The 3rd Ordinary Meeting of the 165th Session of the Literific took place on the 17th of October in the Senate Room and was attended by 49 members. It was in conjunction with IDEA who were basically paying us to have a debate we would have probably done for free anyway. It was recorded by Queen’s Radio, which I’ve listened to and would like to apologise for you having to listen to my voice right now. Like sorry. For shiz.
Congratulations were sent to the now Dr Stephen Goss in Private Member’s Business, which lost some its value when President Kydd referred to him as Mr Goss. Well done.
A vote was taken before the debate because IDEA are weird, there were 2 abstentions, 8 people for and 34 against…which no, does not add up to 49. Darn you extra abstentions.
The motion was This House Would Ban All Forms of Animal Testing.
Mr James McAlister opened for the proposition. He explained that equality shouldn’t be reserved for humans. He questioned why it is acceptable to test on animals that are aware and intelligent and can feel pain, that taking these factors into account it would be more appropriate to test on an orphan with brain damage.

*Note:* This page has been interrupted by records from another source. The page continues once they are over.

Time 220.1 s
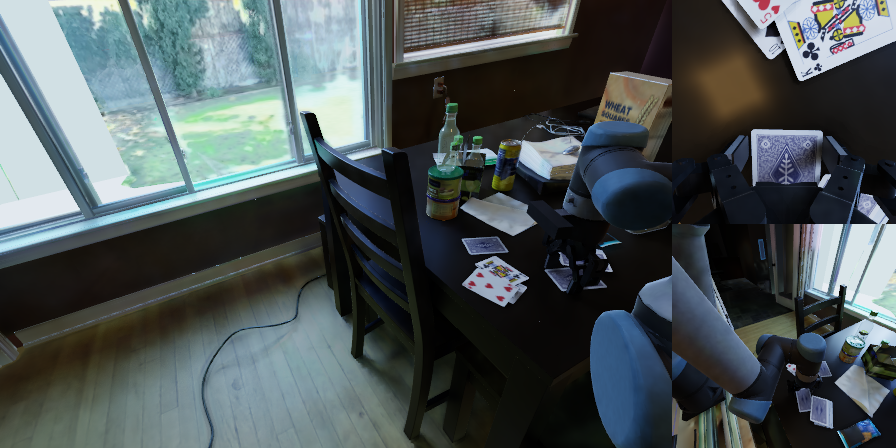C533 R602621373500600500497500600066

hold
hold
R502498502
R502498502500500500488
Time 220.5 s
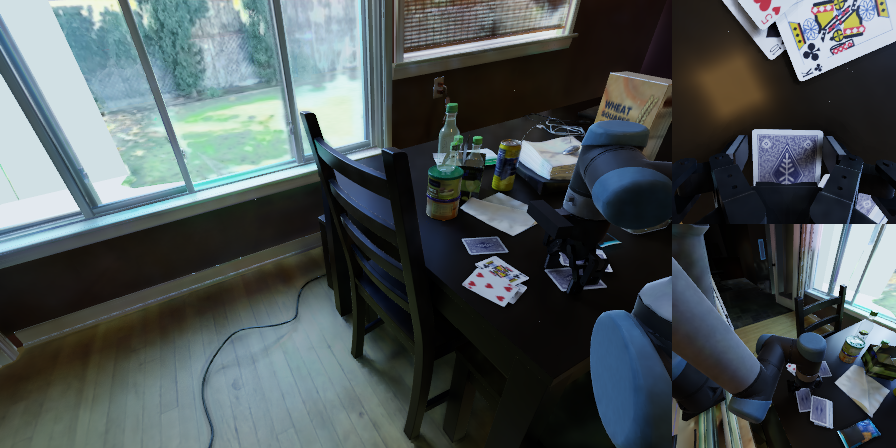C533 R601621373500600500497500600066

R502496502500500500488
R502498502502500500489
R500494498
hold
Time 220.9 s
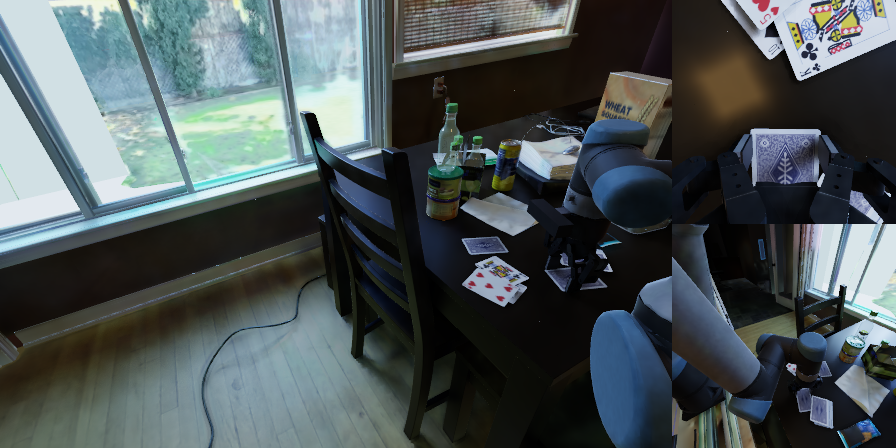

Mr Robert Bentall spoke first for the opposition. He claimed that testing on animals is a necessity and that the animals involved are not in pain. He compared the testing of animals to the castration and domestication of them. He concluded that it may sound bad, but that he valued human life more than animal life.
Mr Jonathan Irwan continued for the proposition. He explained that we should be protecting animals, that we have the choice to not make them suffer. He told the House that the majority of animal testing doesn’t lead to medical advances and that it is cruel to inject them with diseases.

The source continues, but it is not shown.